Johnson averaged 14.6 points and 10.1 rebounds per game as a senior for the Tornadoes. While still having work to do to polish up his offensive game, Powell said that Johnson has a chance to make an immediate impact with his athletic ability, particularly on defense.
“I think he’ll contribute very well in the open court offensively,” he said. “He’s got a nice 12-15-foot jump shot, but I do think he has an opportunity with his length and athleticism to give guys some problems on defense.”
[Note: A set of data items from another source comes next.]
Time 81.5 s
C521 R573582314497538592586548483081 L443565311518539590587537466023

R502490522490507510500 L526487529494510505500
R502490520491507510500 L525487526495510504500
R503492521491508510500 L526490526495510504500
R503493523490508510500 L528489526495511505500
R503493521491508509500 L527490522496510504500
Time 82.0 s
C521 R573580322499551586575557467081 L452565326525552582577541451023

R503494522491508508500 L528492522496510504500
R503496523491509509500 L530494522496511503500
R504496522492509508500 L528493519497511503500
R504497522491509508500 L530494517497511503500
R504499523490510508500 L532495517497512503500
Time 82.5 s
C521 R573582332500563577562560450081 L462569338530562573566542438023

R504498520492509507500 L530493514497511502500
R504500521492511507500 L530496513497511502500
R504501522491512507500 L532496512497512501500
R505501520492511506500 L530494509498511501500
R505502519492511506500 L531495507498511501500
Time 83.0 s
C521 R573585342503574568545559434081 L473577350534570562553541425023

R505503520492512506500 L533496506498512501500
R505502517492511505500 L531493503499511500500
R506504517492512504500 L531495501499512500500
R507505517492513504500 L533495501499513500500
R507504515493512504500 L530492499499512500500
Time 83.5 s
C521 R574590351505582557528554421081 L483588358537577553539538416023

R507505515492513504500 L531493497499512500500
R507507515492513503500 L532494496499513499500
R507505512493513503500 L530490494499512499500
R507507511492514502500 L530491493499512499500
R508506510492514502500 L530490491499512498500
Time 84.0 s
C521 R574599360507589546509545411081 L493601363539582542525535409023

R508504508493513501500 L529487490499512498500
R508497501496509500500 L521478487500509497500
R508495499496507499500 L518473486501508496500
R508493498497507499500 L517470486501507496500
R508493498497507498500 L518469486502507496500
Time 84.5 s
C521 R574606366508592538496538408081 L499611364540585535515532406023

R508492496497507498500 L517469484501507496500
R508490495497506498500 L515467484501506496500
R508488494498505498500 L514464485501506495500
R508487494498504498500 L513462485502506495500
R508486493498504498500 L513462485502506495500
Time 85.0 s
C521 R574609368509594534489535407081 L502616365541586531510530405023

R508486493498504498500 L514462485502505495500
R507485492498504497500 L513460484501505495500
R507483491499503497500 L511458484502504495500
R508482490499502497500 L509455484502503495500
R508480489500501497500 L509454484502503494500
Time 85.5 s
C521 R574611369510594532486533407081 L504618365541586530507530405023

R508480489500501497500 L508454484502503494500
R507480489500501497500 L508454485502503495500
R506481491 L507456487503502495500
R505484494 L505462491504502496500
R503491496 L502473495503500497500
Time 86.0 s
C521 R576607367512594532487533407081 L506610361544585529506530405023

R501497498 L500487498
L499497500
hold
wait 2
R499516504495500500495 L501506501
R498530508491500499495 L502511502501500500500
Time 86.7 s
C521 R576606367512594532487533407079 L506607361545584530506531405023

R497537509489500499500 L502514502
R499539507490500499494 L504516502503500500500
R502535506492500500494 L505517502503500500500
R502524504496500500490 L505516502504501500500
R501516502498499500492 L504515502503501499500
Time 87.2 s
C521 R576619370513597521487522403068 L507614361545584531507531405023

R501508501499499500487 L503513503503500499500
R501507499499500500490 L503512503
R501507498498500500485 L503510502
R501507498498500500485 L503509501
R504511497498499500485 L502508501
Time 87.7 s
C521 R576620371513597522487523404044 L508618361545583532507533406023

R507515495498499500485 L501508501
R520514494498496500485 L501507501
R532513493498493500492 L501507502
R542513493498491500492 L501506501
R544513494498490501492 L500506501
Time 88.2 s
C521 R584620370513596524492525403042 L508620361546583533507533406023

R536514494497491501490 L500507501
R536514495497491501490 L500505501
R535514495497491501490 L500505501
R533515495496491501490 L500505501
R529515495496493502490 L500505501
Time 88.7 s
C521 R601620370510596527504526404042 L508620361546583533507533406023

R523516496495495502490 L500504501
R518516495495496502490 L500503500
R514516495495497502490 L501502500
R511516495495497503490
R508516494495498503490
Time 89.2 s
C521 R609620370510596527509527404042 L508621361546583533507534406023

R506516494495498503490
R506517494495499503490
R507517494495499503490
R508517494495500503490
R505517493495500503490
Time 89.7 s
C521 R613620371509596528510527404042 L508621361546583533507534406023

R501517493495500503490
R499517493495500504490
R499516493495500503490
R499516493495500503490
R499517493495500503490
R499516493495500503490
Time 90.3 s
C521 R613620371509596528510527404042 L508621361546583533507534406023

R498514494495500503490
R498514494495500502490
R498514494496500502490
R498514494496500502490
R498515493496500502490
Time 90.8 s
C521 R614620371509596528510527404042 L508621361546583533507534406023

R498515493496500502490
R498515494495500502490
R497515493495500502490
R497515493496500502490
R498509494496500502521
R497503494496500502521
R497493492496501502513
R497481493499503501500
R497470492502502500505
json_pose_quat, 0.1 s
Powell inked two more local players in 6-3 North Bay Haven guard D.J. Jones and 6-6 Arnold alum Chris Shorter. Jones averaged 22.7 points per game to go along with 9.6 rebounds, 5.3 assists, and 2.1 steals per game last season. Shorter graduated from Arnold in 2015 and took the last year off, though Powell said the former Marlin used that time productively.
“He stayed in the gym all last year and improved his perimeter shot and improved his body,” he said. “He’s gotten thicker and stronger. He’s another man that can really finish above the rim in the open court and do some nice things. He’s going to be a nice player.”
Powell hopes to sign one more post player before the season, but he said that he likes his roster as it currently stands even if no one else is added. The 10 newcomers join Gulf Coast’s three returning players: Jeremy Harris, Van Johnson, and Josh Wade.
In Harris, the Commodores have one of the top returning sophomores in the Panhandle Conference. The 6-foot-6 wing player averaged 13.7 points and 6.3 rebounds per game as a freshman and is currently being recruited by the likes of N.C. State, Marquette, and Virginia Tech. Johnson averaged 7.1 points in Panhandle Conference play last year while shooting 48 percent from the field and 42 percent from the 3-point line.
With only two experienced players coming back, the Commodores will go into the fall with a lot of questions to answer about roles and the rotation. But Powell said he expects the players will sort those out once they’re all together on campus.
“I think we’re going to have highly competitive practices with lots of scrimmaging up and down the court,” he said. “The men will be able to settle it for themselves who will earn the most minutes and do the things to help us win games and try to win a championship.”